I'm fundamentally a tool builder, and LLM coding agents work one million times better if you give them good tools, and I wrote a thing about this

https://john.regehr.org/writing/zero_dof_programming.html

zero_dof_programming

@regehr If we build tools that actually give us zero degrees of freedom, surely there are more efficient and reliable ways to use them than LLMs?

Given that, as you note, zero DOF is only aspirational, I would love to see more work along the lines of the Termite project for synthesizing device drivers. Version 1 took the provided constraints on the behavior of both the device and the OS, did a bunch of computation, and tried to spit out C source without human intervention. Termite 2 took the same inputs, but gave developers an IDE that would auto-complete large chunks when there were no valid alternatives, then prompt the programmer for the few decisions that were left. I think there are lessons I'd like to see more people learn there.

@jamey "If we build tools that actually give us zero degrees of freedom, surely there are more efficient and reliable ways to use them than LLMs?"

the distinction is between recognizing a good solution and creating a good solution. the former is much easier!

@regehr sure, I understand that distinction. like verifying an NP-Hard solution versus generating one, though I know you can tell me all about how these program verification tasks are themselves often NP-Hard. I just think it would be a shame to drop the existing research on program synthesis in favor of something that generates vaguely-guided random text in a long feedback loop. I mean if we really reach zero DOF, I think an existing coverage-guided fuzzer ought to give better results faster than an LLM
@jamey I think we all hope to avoid relying on these big corporate plagiarism machines that are out of our control, so I want you to be right!
@regehr I was trying to avoid phrasing it that way, but yes, very much that 😂
@jamey @regehr I share your concern in this respect but I don't think fuzzers and LLM-assisted search can be made equivalent. At the margin, many existing codebases are already heavily fuzzed and the surfaced issues fixed. What remains are "weird" issues that violate intended invariants in ways that don't generate a fuzzer-visible crash. Use LLM to add instrumentation, so the fuzzer can fuzz, and the combination finds new bugs.
@jamey @regehr I suspect it's possible to construct ethically trained models capable of doing this work, though no such thing exists today.
@mirth @regehr I meant a different thing. If you have a hypothetical tool that tells you whether your source code meets your requirements, run a fuzzer on that tool: it may eventually find an input program that satisfies your requirements. This is not that different from using an LLM in a feedback loop with such a tool, except a coverage-guided fuzzer can see inside the tool to make potentially better guesses about what result you want. I claim random fuzzing should be "smarter" than an LLM for that purpose.

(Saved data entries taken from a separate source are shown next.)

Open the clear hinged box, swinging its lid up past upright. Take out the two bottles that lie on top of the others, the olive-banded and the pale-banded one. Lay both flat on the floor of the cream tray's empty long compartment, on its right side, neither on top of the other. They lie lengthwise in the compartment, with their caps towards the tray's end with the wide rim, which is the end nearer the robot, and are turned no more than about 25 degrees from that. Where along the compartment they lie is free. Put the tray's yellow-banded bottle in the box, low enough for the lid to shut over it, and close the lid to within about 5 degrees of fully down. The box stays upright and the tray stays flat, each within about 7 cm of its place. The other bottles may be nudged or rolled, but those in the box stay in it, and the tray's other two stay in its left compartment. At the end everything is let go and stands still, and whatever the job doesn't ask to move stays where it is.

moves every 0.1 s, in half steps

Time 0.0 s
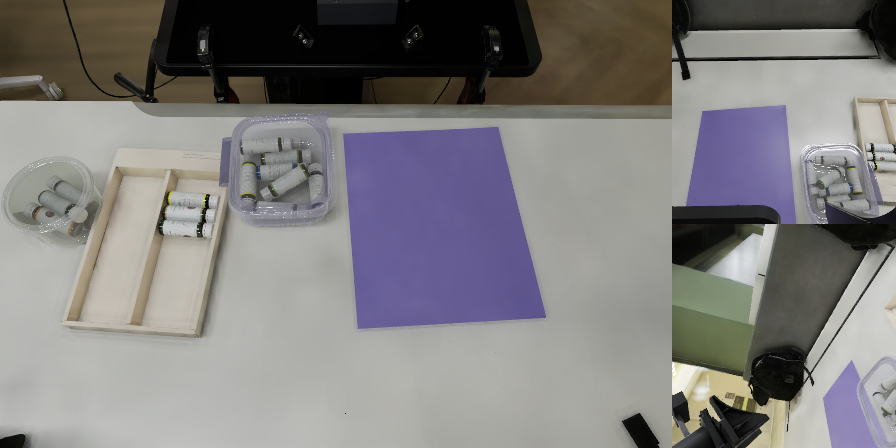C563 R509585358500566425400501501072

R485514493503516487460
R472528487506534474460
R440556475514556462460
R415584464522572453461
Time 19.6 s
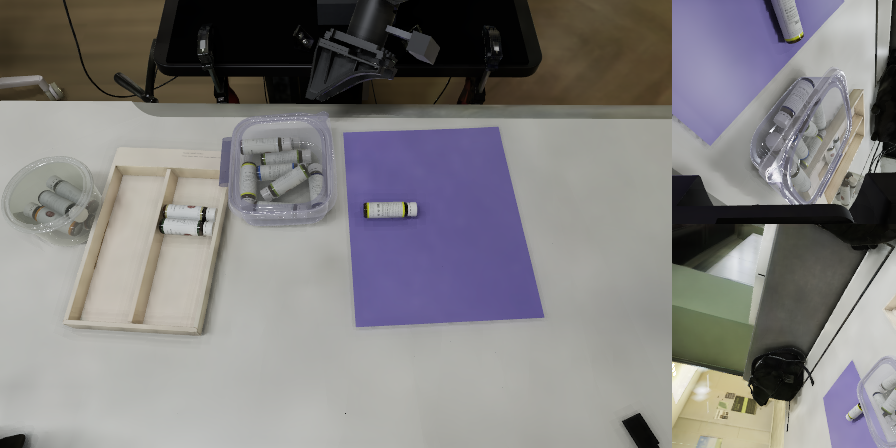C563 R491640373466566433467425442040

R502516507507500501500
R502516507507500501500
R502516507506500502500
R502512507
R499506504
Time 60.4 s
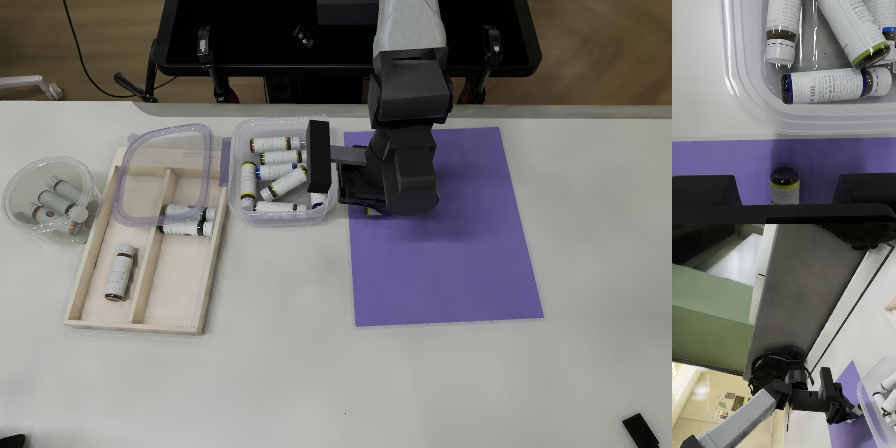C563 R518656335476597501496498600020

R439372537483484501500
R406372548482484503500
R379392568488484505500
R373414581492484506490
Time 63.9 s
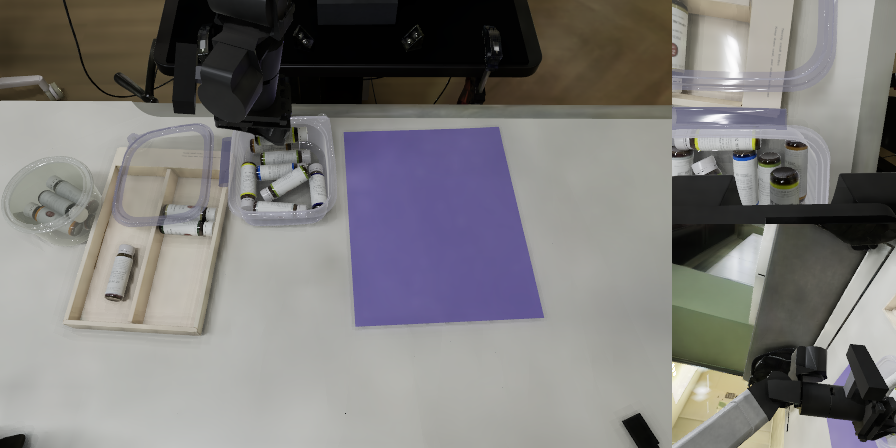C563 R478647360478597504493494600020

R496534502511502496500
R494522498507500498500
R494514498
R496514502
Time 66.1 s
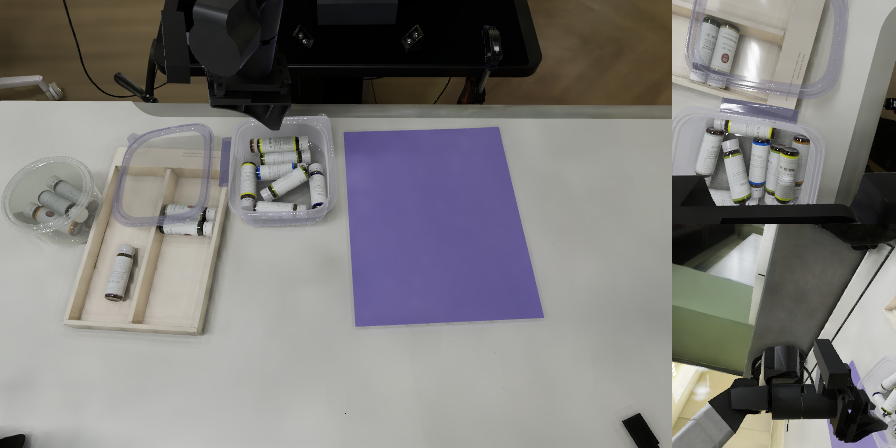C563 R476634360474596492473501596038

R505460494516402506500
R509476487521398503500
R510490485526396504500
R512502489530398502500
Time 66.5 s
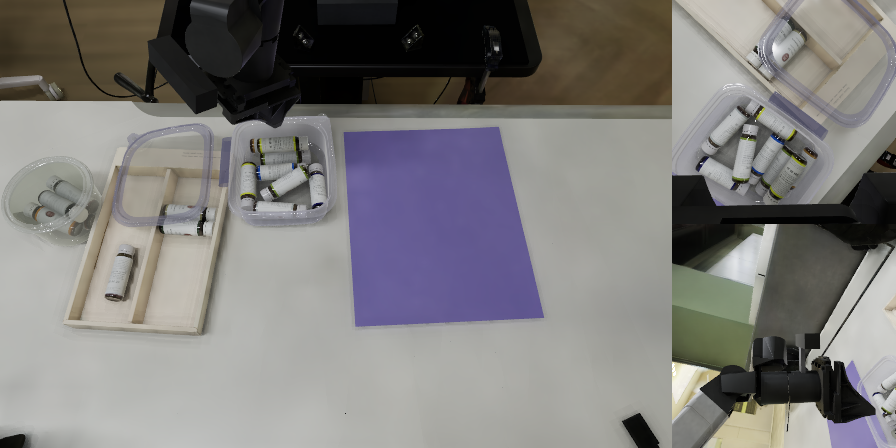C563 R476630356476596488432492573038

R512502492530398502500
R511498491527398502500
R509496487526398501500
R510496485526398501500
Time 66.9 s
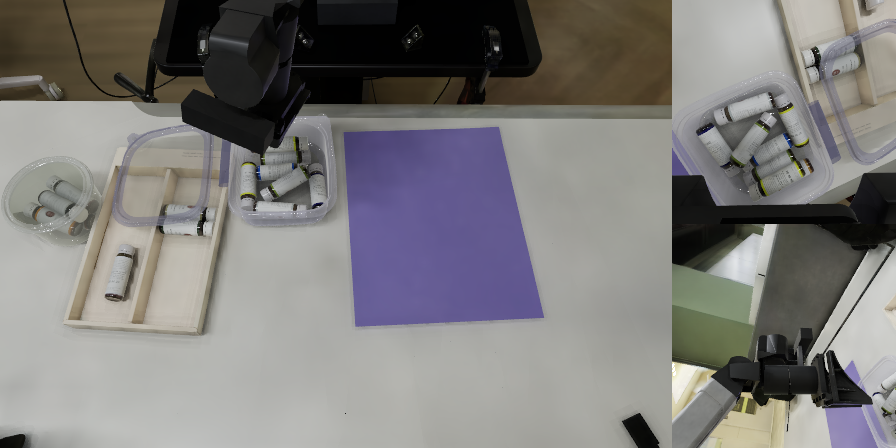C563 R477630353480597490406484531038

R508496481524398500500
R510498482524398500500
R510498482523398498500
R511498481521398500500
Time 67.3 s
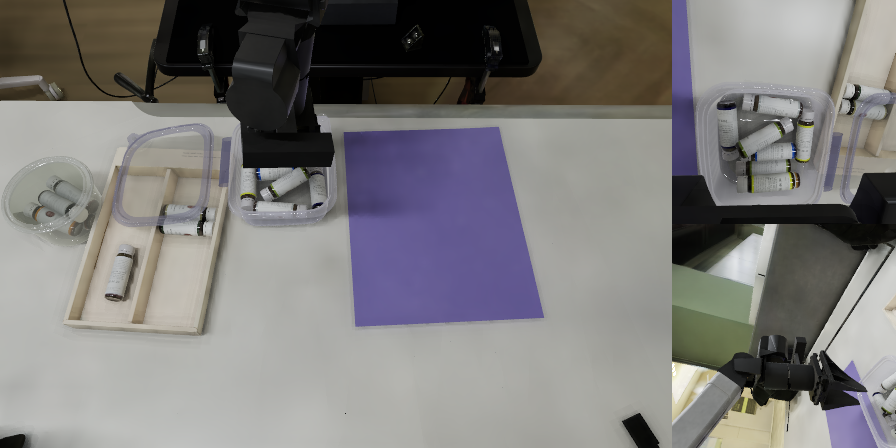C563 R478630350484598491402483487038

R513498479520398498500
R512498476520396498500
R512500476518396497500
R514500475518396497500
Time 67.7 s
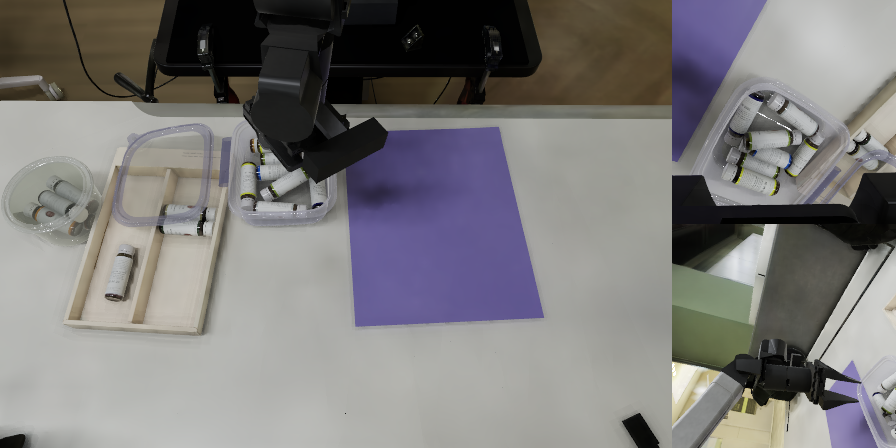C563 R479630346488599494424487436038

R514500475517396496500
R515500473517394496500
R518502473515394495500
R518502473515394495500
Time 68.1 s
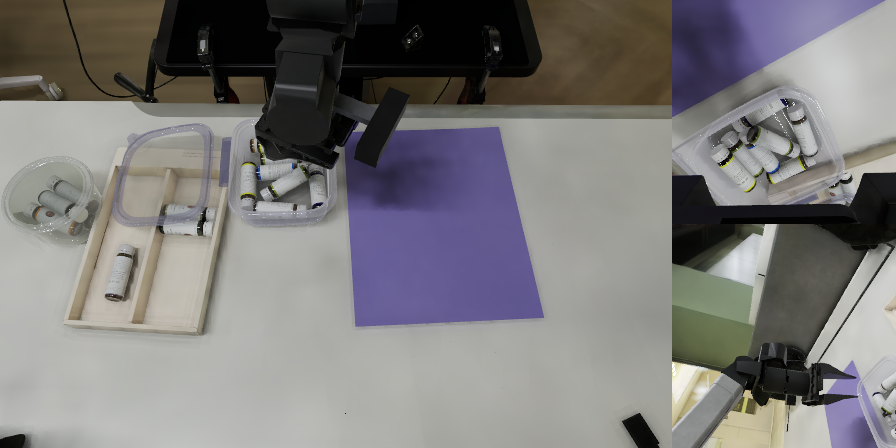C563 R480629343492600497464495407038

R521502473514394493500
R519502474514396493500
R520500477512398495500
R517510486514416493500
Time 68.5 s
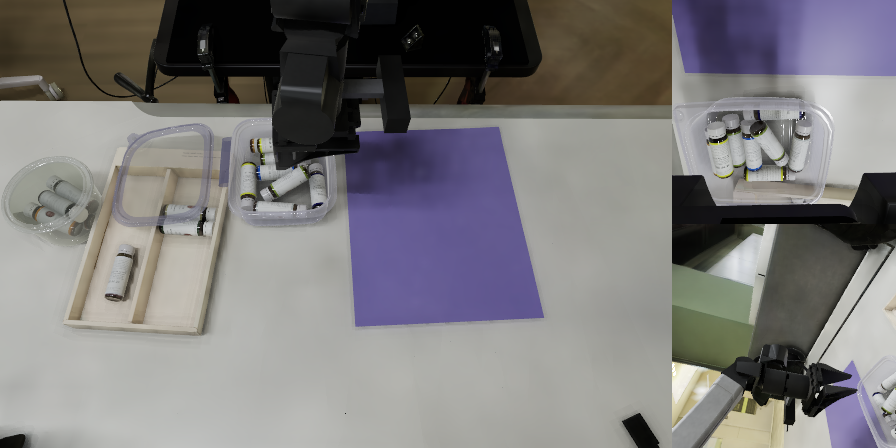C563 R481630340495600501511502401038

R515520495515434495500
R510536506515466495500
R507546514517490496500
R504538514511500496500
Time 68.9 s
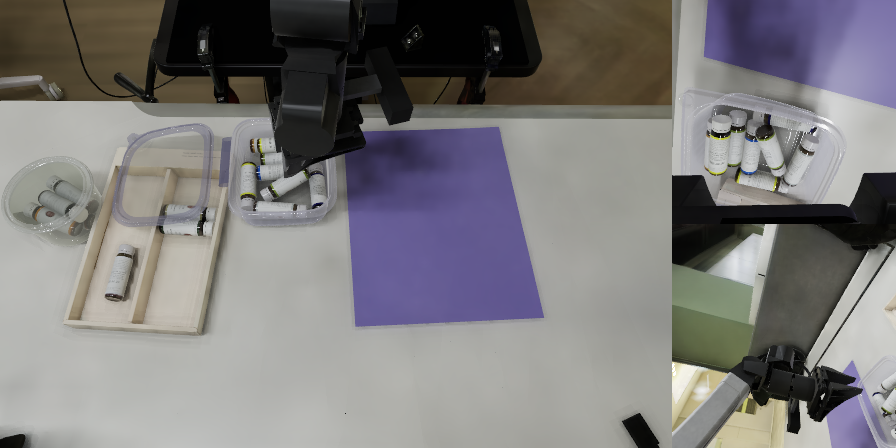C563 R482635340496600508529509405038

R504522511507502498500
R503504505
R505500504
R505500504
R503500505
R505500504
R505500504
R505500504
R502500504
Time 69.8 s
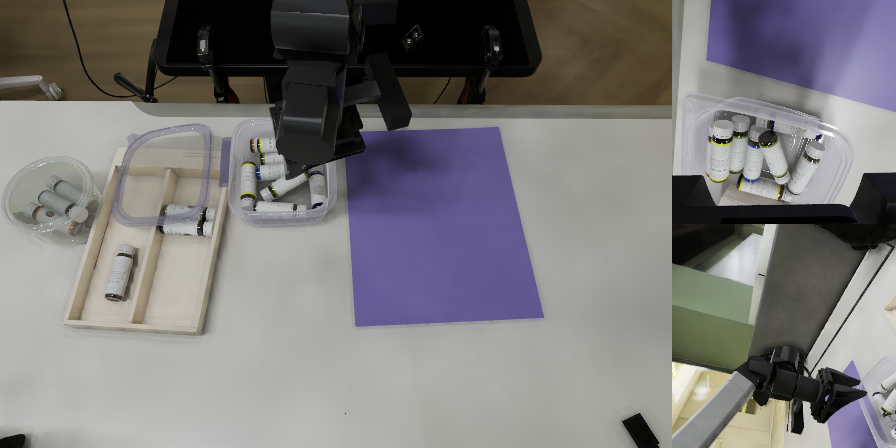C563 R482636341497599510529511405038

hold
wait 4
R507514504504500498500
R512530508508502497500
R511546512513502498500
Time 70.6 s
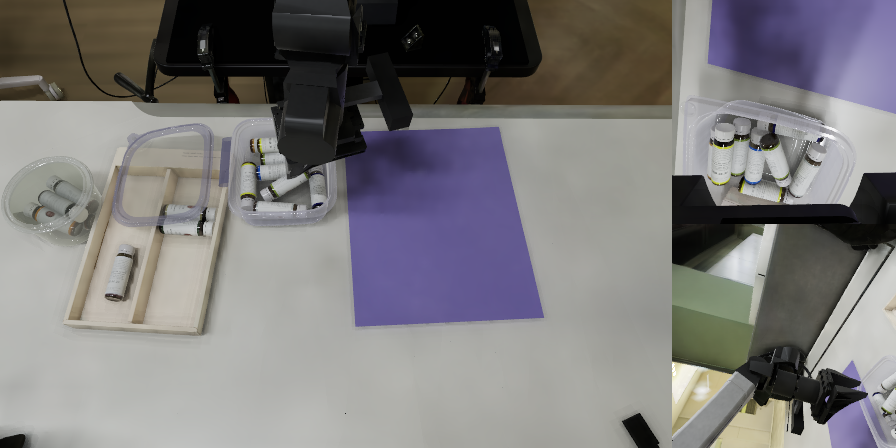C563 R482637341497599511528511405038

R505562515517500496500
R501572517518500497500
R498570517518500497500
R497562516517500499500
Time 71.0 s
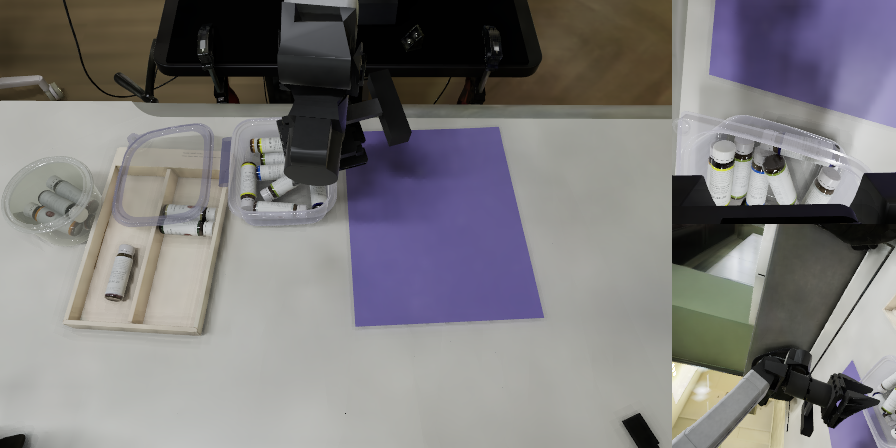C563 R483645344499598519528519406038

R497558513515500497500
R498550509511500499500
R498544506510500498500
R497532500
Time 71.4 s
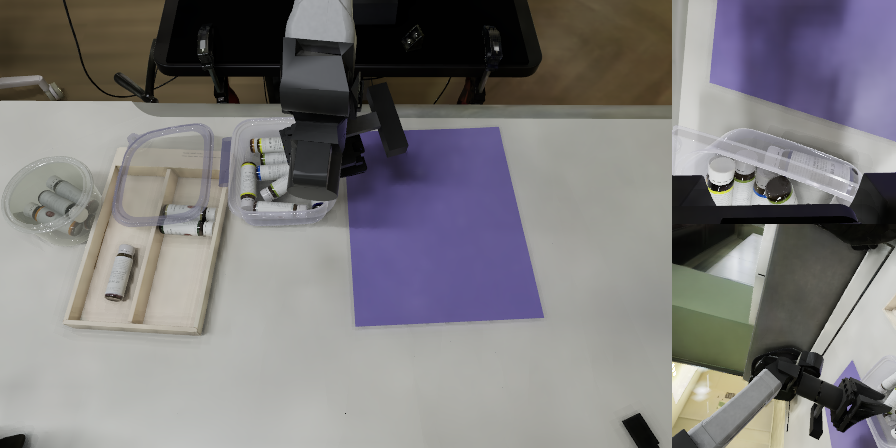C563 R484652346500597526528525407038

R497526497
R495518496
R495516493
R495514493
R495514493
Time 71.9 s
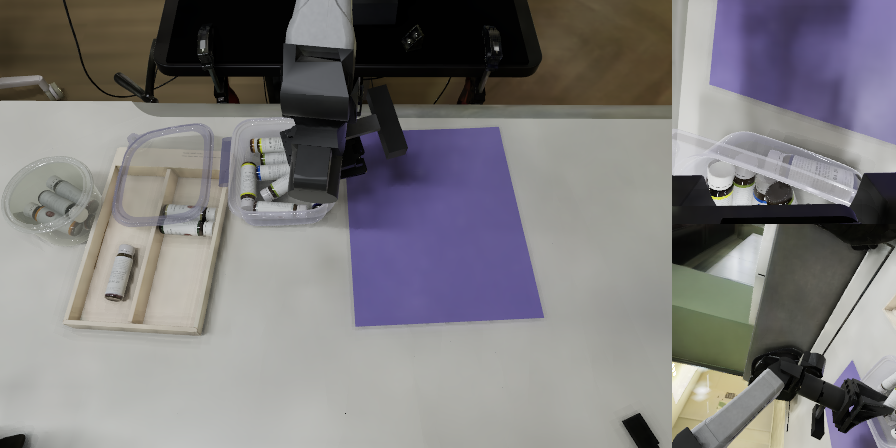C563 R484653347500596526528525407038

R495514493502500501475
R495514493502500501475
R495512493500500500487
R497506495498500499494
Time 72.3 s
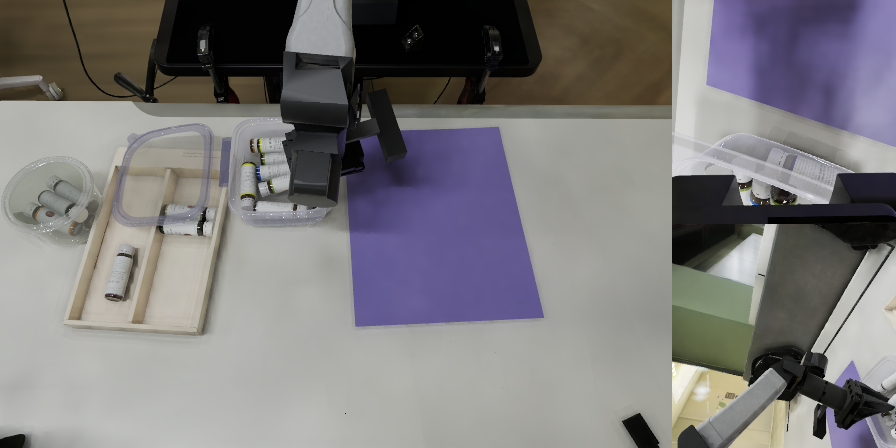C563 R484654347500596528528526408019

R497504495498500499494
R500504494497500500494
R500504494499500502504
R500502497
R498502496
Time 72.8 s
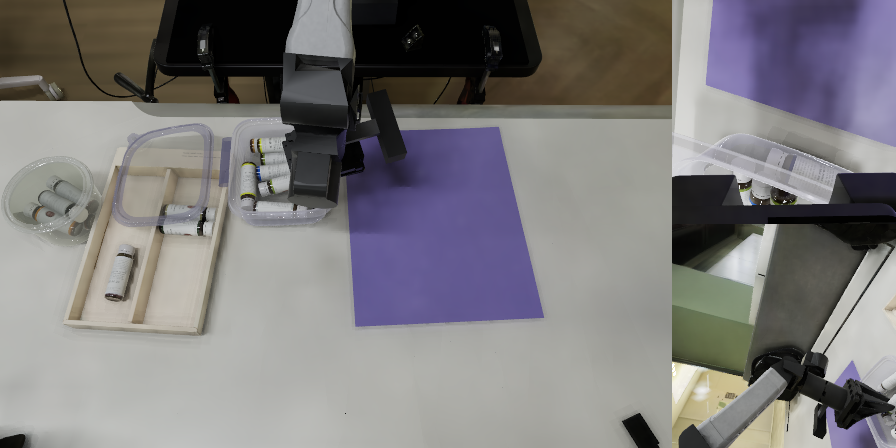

@jamey @regehr Oh I see. Do you follow "classical" AI? The combinatorics of program synthesis are (I think) even harder than say chess or go, but maybe we'll see some of the same patterns (heuristic search) at least until some possible future where quantum computers reduce the need to prune the tree.

On a different tack, random program search guided by spec coverage has a similar "mouth feel" of layer-hopping cleverness to the RPython JIT-from-interpreter extraction. Hmm.

@mirth @regehr I do have some experience with combinatorial search, mostly when I was a student a couple decades ago, and I love it! In a way I think it's kind of disappointing that SMT solvers are so good, because they make it not worth learning search techniques for most problems unless you get extra deep into a problem, and that takes away some of the joy of studying search.

@mirth @jamey so here's our paper (the one referenced in the post) using randomized synthesis. this is as good as we can do, so far. we might be able to do better with more work, but I don't know. but regardless, the difference between the LLM and randomized synthesis is night and day, it's not even close, and I strongly doubt we can close this gap.

https://users.cs.utah.edu/~regehr/papers/popl26.pdf

@mirth @jamey @regehr Also, crashes that are hard to find by coverage-guided fuzzing (e.g. CVE-2023-4863), but easy to detect when they happen -- as crashes are.
@robryk @regehr @jamey Yes, some of those I think LLMs can find by inspection without much tooling. There's also the automation of hint extraction from existing CVEs to guide where to look (like "read all the CVEs for image loading libraries and summarize the common exploitable bugs, then build harnesses for each"). I'm no professional but in just a little experimentation it proved way too easy to find bug candidates than is healthy for the world.